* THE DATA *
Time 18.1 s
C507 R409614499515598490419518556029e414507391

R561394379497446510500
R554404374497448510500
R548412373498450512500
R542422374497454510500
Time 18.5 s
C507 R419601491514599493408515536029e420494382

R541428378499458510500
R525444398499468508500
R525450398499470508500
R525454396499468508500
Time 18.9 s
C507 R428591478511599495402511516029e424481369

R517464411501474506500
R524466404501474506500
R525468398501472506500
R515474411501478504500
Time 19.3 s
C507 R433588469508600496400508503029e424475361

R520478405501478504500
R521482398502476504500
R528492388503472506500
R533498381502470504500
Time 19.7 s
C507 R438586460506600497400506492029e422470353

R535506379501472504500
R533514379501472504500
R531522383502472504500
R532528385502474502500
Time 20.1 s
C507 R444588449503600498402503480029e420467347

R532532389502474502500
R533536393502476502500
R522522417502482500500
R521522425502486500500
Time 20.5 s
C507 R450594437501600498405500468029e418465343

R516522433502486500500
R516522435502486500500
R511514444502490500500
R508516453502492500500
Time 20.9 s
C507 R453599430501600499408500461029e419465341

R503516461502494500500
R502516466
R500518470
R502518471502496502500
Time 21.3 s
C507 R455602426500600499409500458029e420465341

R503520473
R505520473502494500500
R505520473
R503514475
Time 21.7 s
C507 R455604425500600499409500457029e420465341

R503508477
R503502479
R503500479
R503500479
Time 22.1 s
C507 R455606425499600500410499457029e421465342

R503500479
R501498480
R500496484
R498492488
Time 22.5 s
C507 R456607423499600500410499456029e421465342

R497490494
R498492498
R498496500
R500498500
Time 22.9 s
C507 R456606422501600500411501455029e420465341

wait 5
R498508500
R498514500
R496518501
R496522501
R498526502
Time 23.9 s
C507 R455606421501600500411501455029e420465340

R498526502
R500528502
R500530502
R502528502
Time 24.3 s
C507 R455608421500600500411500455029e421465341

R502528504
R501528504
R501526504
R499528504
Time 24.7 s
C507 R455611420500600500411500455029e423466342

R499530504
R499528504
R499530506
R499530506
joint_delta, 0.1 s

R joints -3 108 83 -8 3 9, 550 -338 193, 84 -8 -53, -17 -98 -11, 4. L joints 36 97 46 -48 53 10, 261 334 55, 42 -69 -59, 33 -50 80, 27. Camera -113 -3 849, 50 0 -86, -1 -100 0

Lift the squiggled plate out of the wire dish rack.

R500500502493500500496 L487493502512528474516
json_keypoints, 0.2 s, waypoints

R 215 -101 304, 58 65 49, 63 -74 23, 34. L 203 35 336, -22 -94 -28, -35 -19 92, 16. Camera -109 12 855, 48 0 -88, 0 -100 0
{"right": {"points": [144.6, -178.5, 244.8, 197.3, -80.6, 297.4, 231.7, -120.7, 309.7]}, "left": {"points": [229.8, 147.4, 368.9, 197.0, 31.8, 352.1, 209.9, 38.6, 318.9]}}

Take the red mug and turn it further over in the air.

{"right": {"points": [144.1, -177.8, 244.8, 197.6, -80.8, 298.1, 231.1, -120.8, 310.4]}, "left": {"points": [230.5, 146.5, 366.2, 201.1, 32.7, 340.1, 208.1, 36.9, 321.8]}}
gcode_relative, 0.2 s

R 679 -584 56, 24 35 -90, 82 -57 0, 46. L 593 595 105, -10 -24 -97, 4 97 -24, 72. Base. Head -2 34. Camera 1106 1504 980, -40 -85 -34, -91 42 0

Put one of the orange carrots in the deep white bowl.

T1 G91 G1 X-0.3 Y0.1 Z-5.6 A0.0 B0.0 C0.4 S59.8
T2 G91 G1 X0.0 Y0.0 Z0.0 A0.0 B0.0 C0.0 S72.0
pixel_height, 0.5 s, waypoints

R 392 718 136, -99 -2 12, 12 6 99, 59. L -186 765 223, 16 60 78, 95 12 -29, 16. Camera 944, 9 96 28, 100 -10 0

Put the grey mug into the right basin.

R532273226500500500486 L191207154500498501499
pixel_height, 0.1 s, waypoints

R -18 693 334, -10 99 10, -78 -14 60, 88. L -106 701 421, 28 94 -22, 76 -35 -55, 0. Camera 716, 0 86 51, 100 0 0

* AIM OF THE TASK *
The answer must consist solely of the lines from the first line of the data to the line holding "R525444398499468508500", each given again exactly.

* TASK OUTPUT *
Time 18.1 s
C507 R409614499515598490419518556029e414507391

R561394379497446510500
R554404374497448510500
R548412373498450512500
R542422374497454510500
Time 18.5 s
C507 R419601491514599493408515536029e420494382

R541428378499458510500
R525444398499468508500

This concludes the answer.